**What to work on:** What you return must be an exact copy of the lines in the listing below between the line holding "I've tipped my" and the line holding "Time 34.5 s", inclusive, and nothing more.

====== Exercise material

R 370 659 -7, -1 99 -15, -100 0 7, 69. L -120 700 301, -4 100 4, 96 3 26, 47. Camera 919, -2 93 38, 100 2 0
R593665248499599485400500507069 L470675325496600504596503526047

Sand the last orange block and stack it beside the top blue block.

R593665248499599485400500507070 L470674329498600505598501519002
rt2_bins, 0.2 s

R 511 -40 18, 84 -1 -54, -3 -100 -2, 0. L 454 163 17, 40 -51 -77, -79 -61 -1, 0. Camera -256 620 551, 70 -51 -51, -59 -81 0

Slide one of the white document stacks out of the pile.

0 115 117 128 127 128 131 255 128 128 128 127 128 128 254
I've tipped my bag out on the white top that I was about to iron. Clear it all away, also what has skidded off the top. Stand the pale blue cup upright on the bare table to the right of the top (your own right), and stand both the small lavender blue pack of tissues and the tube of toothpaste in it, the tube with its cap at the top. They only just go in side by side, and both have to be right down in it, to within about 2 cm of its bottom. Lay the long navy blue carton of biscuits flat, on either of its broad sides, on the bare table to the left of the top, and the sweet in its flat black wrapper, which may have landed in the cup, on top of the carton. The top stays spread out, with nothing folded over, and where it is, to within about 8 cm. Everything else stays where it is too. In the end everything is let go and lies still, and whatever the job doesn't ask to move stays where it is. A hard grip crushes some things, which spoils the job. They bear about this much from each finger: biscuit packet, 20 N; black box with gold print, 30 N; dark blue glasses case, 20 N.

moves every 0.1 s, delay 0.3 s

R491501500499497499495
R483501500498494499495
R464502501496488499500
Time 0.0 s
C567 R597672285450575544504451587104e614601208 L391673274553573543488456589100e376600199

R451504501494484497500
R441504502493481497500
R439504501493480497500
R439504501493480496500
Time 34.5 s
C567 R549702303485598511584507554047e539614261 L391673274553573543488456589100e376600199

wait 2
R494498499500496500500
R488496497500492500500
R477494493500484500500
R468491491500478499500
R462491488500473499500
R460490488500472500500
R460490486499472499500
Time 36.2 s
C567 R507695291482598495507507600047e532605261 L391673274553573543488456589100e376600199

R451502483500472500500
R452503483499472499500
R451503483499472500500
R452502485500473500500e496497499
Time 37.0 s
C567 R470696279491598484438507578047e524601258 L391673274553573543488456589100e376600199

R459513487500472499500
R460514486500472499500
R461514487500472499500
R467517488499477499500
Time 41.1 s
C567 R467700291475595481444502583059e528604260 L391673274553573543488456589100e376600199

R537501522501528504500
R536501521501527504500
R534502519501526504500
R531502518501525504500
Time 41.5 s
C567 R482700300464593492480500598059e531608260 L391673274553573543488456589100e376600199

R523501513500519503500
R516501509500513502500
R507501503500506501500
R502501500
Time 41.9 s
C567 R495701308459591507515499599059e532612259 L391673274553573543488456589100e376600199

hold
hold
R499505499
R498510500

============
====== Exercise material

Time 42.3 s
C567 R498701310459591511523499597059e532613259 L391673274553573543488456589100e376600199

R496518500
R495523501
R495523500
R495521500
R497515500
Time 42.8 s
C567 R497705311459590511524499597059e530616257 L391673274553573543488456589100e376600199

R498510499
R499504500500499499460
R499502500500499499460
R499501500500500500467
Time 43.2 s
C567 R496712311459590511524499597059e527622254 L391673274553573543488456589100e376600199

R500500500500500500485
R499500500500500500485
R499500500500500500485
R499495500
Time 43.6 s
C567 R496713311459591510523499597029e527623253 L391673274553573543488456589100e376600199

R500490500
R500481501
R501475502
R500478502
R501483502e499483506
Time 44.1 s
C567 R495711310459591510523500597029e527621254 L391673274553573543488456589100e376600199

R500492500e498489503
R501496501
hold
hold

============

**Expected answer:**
I've tipped my bag out on the white top that I was about to iron. Clear it all away, also what has skidded off the top. Stand the pale blue cup upright on the bare table to the right of the top (your own right), and stand both the small lavender blue pack of tissues and the tube of toothpaste in it, the tube with its cap at the top. They only just go in side by side, and both have to be right down in it, to within about 2 cm of its bottom. Lay the long navy blue carton of biscuits flat, on either of its broad sides, on the bare table to the left of the top, and the sweet in its flat black wrapper, which may have landed in the cup, on top of the carton. The top stays spread out, with nothing folded over, and where it is, to within about 8 cm. Everything else stays where it is too. In the end everything is let go and lies still, and whatever the job doesn't ask to move stays where it is. A hard grip crushes some things, which spoils the job. They bear about this much from each finger: biscuit packet, 20 N; black box with gold print, 30 N; dark blue glasses case, 20 N.

moves every 0.1 s, delay 0.3 s

R491501500499497499495
R483501500498494499495
R464502501496488499500
Time 0.0 s
C567 R597672285450575544504451587104e614601208 L391673274553573543488456589100e376600199

R451504501494484497500
R441504502493481497500
R439504501493480497500
R439504501493480496500
Time 34.5 s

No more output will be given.